Posted: April 12, 2016 Contributor: administrator

Taking These Medications Can Interrupt Birth Control Coverage

The reason that the majority of us take birth control is to avoid unplanned pregnancy, right? If you aren’t looking to become pregnant, you need to be aware of the medications out there that can make the pill less effective. While a pharmacist should let you know of possible interactions, it’s also up to you to be well informed just in case this information isn’t given.

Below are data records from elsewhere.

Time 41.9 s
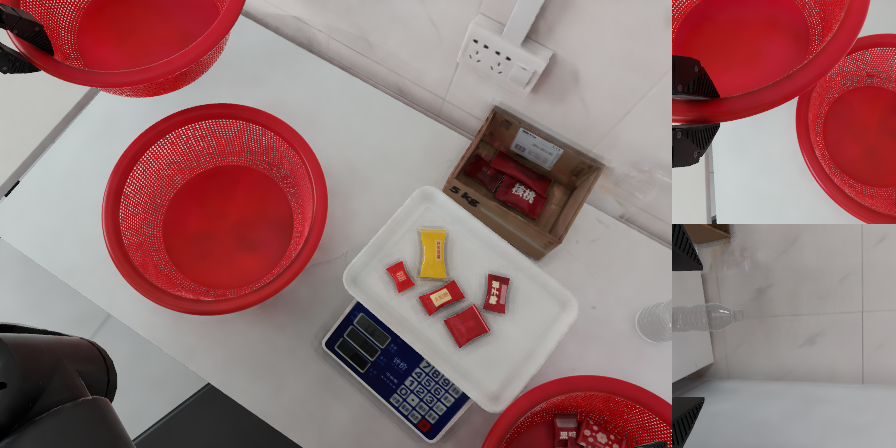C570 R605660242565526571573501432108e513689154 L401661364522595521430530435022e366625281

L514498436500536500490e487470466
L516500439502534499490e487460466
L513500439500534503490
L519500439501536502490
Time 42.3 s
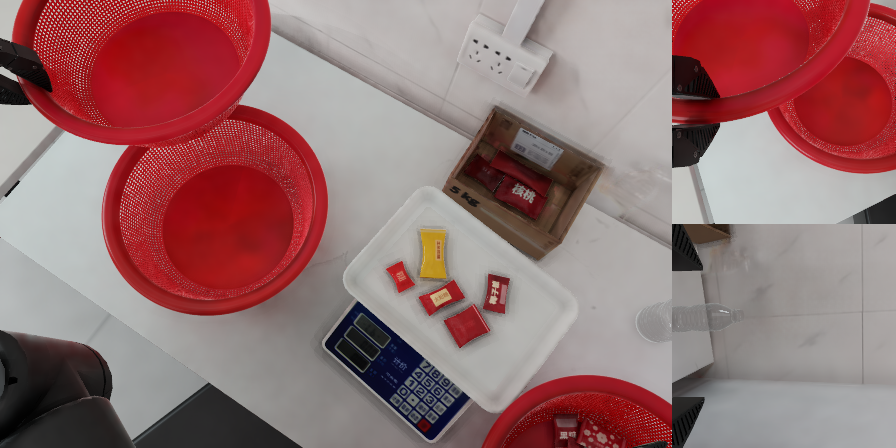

Any time you take a new medication, don’t be afraid to ask your doctor or pharmacist if there is a possible side effect that could interfere with birth control effectiveness. Here are some of the most common medications that will cause birth control side effects of lowered efficacy courtesy of Bedsider.org.

Antibiotics (Kind of…)

Now, this isn’t to say that ALL will impact your birth control, in fact most DON’T. That likely comes as a surprise, doesn’t it? Most of us have heard antibiotics interfere but apparently we may have it all wrong! There is plenty of evidence that shows the majority of antibiotics don’t have any impact at all. Often, we hear about this interaction when people are so sick (and consequently being treated with antibiotics) that they are unable to absorb their pill effectively. One antibiotic that is rarely prescribed is rifampin or rifabutin. This is commonly used for the treatment of a severe lung infection like tuberculous. If you are taking this, you will want to use a backup method of birth control, like condoms.

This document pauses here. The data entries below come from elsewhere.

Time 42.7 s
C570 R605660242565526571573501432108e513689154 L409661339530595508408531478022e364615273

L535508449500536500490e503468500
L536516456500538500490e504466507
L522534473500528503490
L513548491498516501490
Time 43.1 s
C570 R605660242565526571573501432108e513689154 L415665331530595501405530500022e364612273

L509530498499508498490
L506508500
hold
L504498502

Mood Stabilizing Medication and Epilepsy Drugs

Anyone taking either of these medications has not only birth control effectiveness to worry about. It seems birth control can make these medications less effective as well. For instance, the medications used to treat epilepsy as well as bipolar disorder fall into the categories of Barbituates, Carbamazepine, Oxcarbazepine, Phenytoin, Primidone, Topiramate, Felbamate, and Lamotrigine. These are known to cause birth control effectiveness to drop.
In addition, those who are taking epilepsy medication to prevent seizures may actually be more likely to have them if they are on the pill. Those on bipolar medication may also have a depressive or manic episode if they are on the pill.

HIV Medications

Certain HIV medications can increase the chance of becoming pregnant on the pill. Examples include Nevirapine and Nelfinavir- and Ritonavir-boosted protease inhibitors (Darunavir, Fosamprenavir, Lopinavir, Tipranavir. If you are taking any HIV medication, check with your doctor. Not all antiretroviral medications will have an impact.

St. John’s Wort

This herbal remedy is often used to treat depression, anxiety or insomnia. What many don’t know is that by taking it, the levels of estrogen and progestin in the pill are reduced by nearly 15%! If you are aware of this and still want to remain on St. John’s Wort, you might want to switch to a non-hormonal method of birth control to avoid accidental pregnancy.